Tech At Bloomberg

Data scientists to develop their own version of the ‘Hippocratic Oath’

September 25, 2017

Two themes appeared during almost every session during the 2017 Data for Good Exchange (D4GX), held at the Bloomberg headquarters on Sunday, September 24. One was the need to generate trust between data scientists and the people whose data they hold. Another was the need to address the bias that often appears in data and algorithms.

“When data scientists are entrusted with the most private and valuable data out there, the data science community must work to deserve the trust of those whose data we are holding,” says Gideon Mann, Bloomberg’s head of data science.

A new initiative from Bloomberg, BrightHive, and Data for Democracy aims to help address these issues, as well as other ethical dilemmas related to working with data. Called the “Community Principles on Ethical Data Sharing” (or CPEDS), the project is designed to provide a set of guidelines relating to data sharing and collaboration among data scientists.

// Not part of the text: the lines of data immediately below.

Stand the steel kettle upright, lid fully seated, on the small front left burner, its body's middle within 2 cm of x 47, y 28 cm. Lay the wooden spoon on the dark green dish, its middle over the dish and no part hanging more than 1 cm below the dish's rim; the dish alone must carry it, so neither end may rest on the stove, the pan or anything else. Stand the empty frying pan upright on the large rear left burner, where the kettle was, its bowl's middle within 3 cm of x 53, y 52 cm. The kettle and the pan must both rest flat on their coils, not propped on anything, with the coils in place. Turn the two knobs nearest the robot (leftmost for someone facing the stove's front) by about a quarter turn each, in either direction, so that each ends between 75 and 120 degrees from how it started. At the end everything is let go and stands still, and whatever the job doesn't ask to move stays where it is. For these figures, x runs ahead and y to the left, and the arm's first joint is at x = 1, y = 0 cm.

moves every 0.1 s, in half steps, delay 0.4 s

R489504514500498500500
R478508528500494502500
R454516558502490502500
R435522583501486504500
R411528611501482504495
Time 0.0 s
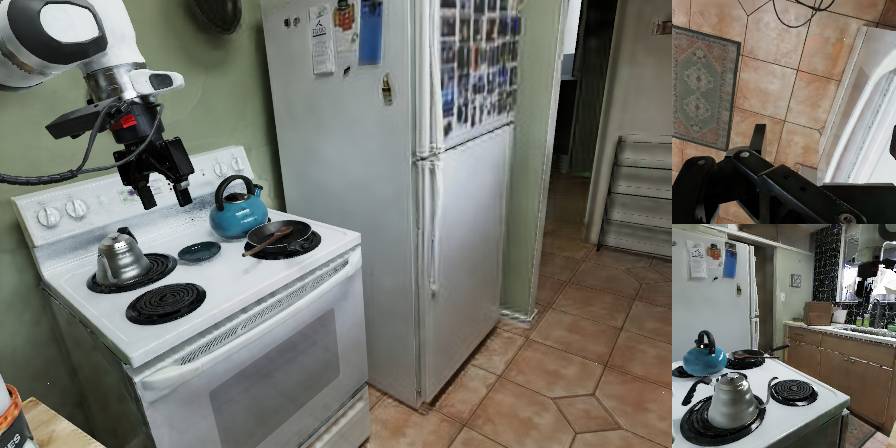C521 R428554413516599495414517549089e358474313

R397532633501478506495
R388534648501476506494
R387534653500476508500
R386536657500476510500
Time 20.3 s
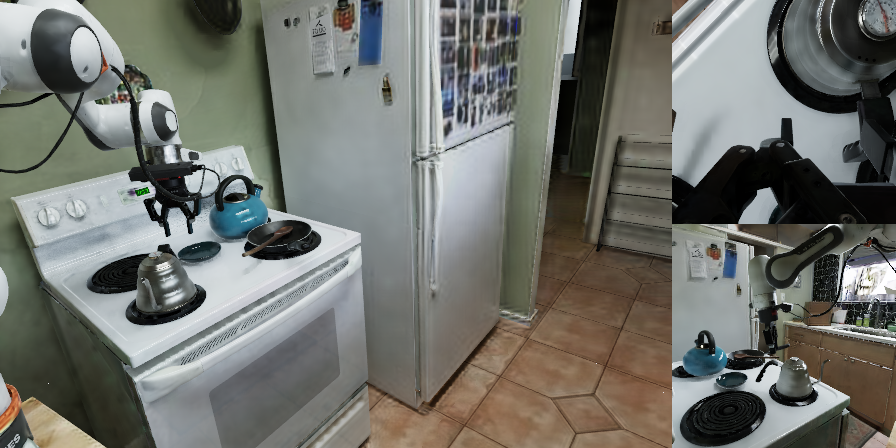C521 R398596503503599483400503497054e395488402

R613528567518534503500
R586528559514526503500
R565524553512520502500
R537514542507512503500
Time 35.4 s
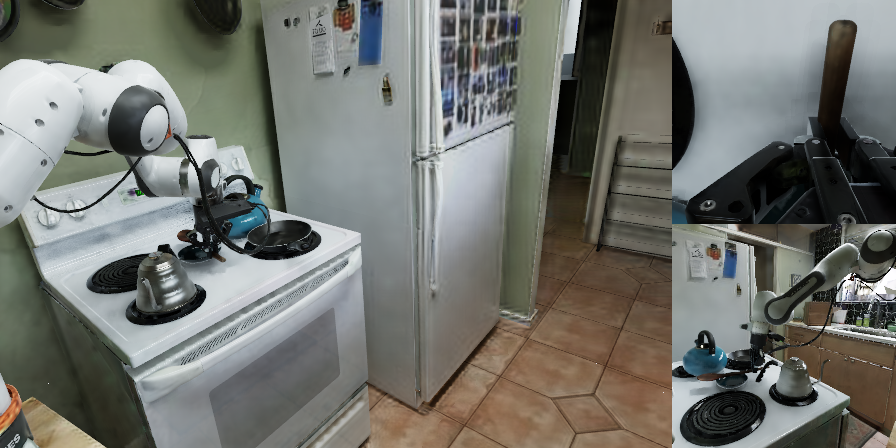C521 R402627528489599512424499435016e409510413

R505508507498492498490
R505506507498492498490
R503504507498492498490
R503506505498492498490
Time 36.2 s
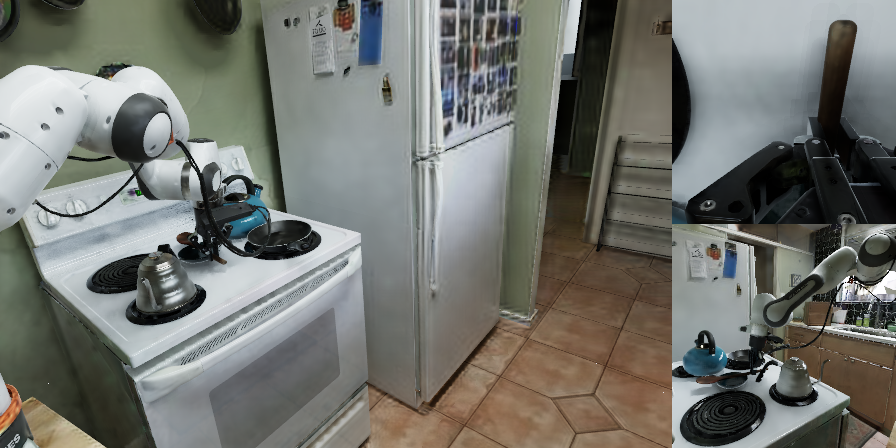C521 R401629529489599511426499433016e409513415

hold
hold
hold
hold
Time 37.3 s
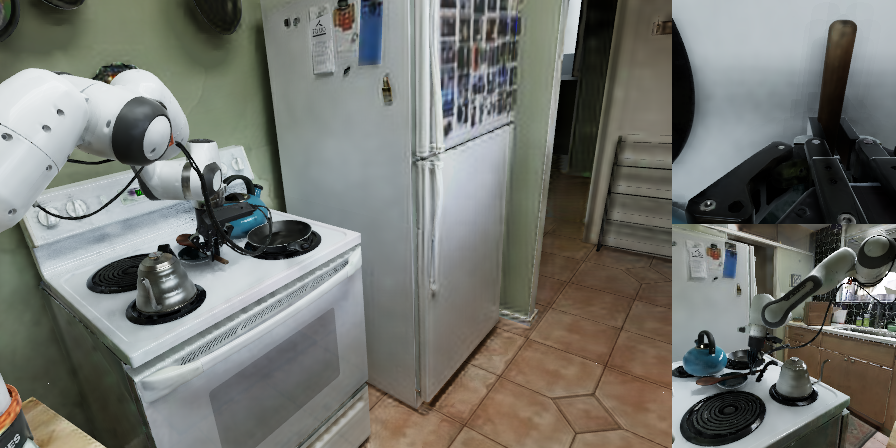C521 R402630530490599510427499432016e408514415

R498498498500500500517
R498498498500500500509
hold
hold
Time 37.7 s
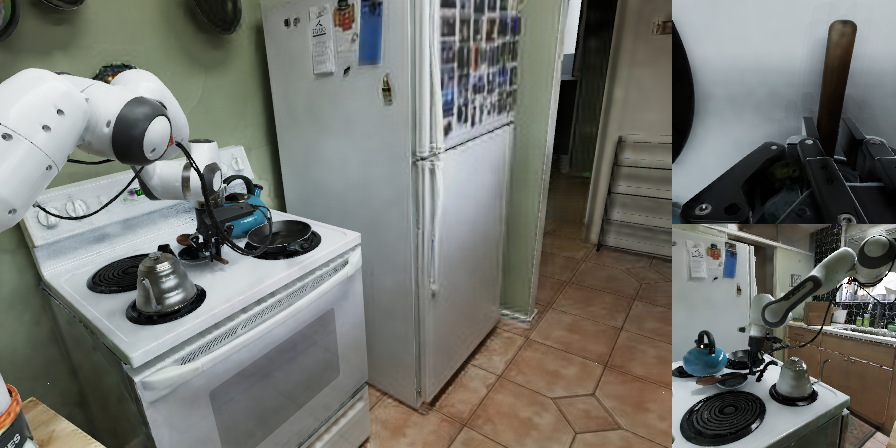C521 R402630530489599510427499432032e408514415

“We want data scientists to be able to work together with each other to answer questions such as how we keep data safe and minimize bias,” said Lilian Huang, Data Ethics Lead at Data for Democracy.

“This is much like physicians have a Hippocratic Oath,” says Natalie Evans Harris, the COO and vice president of ecosystem development at BrightHive and a former senior policy advisor to the U.S. Chief Technology Officer. “We will need something like that as we professionalize as a community.”

Over the next six to nine months, the partnership hopes to use a community-first approach, reflecting the diverse interests of the data science community, to define values and priorities for ethical behavior by data scientists.

During the conference’s keynote session, Harris and Huang invited attendees to participate – both in person and online – in a series of ongoing discussions devoted to developing a code of ethics. Harris asked for the audience’s input at an in-person workshop held during the conference, as well as on Twitter, Slack, and GitHub. “It doesn’t matter if we do this if the people in this room don’t buy into it,” she said.

So far, more than 2,000 data scientists have participated in the discussion, weighing in on the challenges of sharing data and developing trust in the data science community. The conversation has unearthed five particular areas of concern:

  • The data itself – Includes overall practices in collecting, storing, and distributing data, as well as understanding and minimizing intrinsic bias in data.
  • Questions and problems – Includes identifying relevant problems to work on and collaborating with the people already active in those fields and their work. Huang described this, in part, as, “How can you make sure you’re not reinventing the wheel every time?”
  • Algorithms and models – Includes understanding and minimizing bias in algorithms and models, and working responsibly with black-box algorithms.
  • Technological products and applications – Includes taking responsibility for how one’s research is used. “How do you guard against the potential for misuse,” asked Huang, “even if the research itself seems neutral?”
  • Community building – Includes fostering a data science community that is inclusive and deliberately promotes equity and representation, as well as finding ethical, non-invasive ways to track progress toward this goal.

Huang said even these topics of discussion are open to revision, addition, and change. The group intends to construct a larger survey of the data science community, she says, hopefully collecting input from more than 100,000 data scientists. “If you don’t buy into this, we want to know early, so we can change, vector, or quit,” says Harris. “And I’m not so good with quitting.”